$1.3-Million Gift Makes SDSU a Training Center for Classics Scholars

Donor David Stepsay, 83, was a non-traditional student who earned a degree in Greek and Latin.

Monday, November 23, 2015
A sculpture of Roman Emperor Constantine the Great, who ruled in the 4th century.
A sculpture of Roman Emperor Constantine the Great, who ruled in the 4th century.

Not so long ago “townies” was a common term on college campuses for returning students who began taking courses in retirement. Townies didn’t live on campus; they drove to campus from town and returned home each day.

Surprisingly (at least for people outside the field), Latin and Greek courses have always tended to attract townies. Many people develop a desire through the course of their working lives to acquire knowledge—completely unrelated to occupational skills — that they come to perceive as an enhancement or completion of their early education.

David Stepsay was a townie. Or at least that’s how he must have appeared to his SDSU classmates when he enrolled in Classical Greek following his retirement back in the late 1970s.

Stepsay did commute to campus from town, but the town in his case was Los Angeles. He would make the 90-minute commute to SDSU four days a week just to get access to the things he loved most in life: philology, etymology and the power of language that is unlocked through learning the rich history of words that have come into English from arcane origins centuries or millennia ago.

Stepsay kept up his commute and his studies in the ancient languages at SDSU until he had completed a major in classics. By the time of his graduation in the spring of 1983, he came to be viewed as a treasured enhancement to the education of his fellow undergraduates in the Department of Classics, said department chair Risa Levitt Kohn.
 
Stepsay enjoyed his time studying alongside younger students — so much so that, after graduation, he looked for ways to embellish the experience of students studying the classics at SDSU. He supplied the department’s library collection with costly editions of major dictionaries and specialized encyclopedias. He donated books from his own rich collection, especially in the field of numismatics or coin collecting.

Stepsay’s patronage of the Department of Classics extended to the special scholarship funds he established specifically to promote peer-to-peer tutoring in Greek and Latin classes. He came away from his experience at SDSU firmly convinced that struggling students of ancient Greek and Latin could be helped most by a fellow student right on the spot in class.

He was moved and excited by the sight of students helping to explain to their peers certain grammatical concepts or methods of memorization beyond the grasp of the professor, Kohn said. As a result, he sought to institutionalize the practice and allow the professors of Greek and Latin to designate the natural tutors in their classes as “Stepsay tutors.”

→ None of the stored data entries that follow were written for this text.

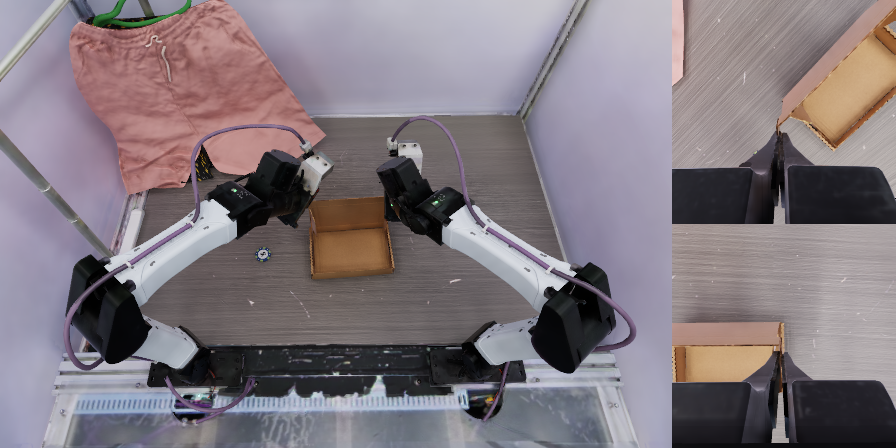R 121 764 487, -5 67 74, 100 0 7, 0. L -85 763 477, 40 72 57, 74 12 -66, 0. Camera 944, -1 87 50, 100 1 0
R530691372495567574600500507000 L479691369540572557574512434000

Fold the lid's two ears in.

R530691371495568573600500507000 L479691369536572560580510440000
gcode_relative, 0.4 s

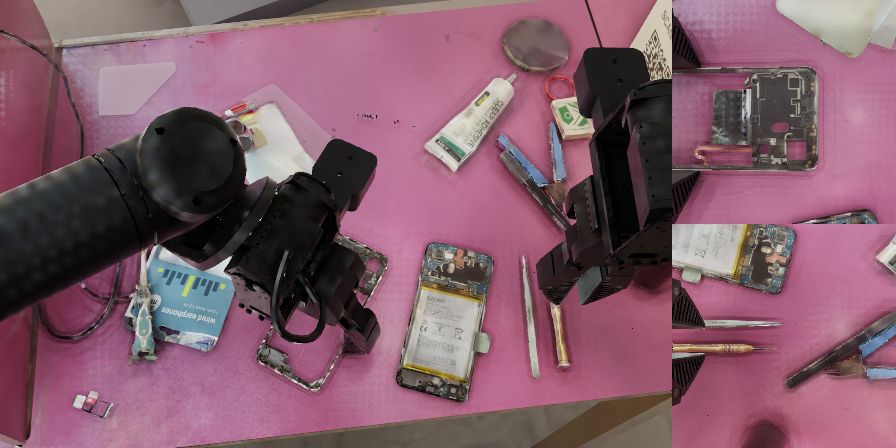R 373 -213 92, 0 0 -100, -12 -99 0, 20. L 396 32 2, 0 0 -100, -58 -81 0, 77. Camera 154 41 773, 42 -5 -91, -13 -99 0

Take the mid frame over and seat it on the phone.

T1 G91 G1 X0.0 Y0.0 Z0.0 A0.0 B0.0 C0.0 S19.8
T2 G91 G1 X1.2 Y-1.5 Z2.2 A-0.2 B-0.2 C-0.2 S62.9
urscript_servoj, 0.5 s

Upon his death this past October at the age of 87, Stepsay’s final act of philanthropy to the study of classics at SDSU was the endowment of a lectureship for the department. The Endowed Post-Doctoral Fellowship in Classics in memory of the Stepsay Family — established with an estate gift of  $1.3 million dollars — will allow the department to hire freshly minted doctors of philology to spend up to two years at SDSU teaching courses related to the study of the classical world, including Greek or Latin.

The Stepsay Post-Doc will give students access to energetic and stimulating scholars of the ancient languages and will grant these young scholars the opportunity to advance their research to publication at a critical time in their careers, said Kohn adding, “The endowment speaks in so many ways of David’s care and concern for the experience of students at San Diego State, and for the preservation of the classical learning that enriched his own life.”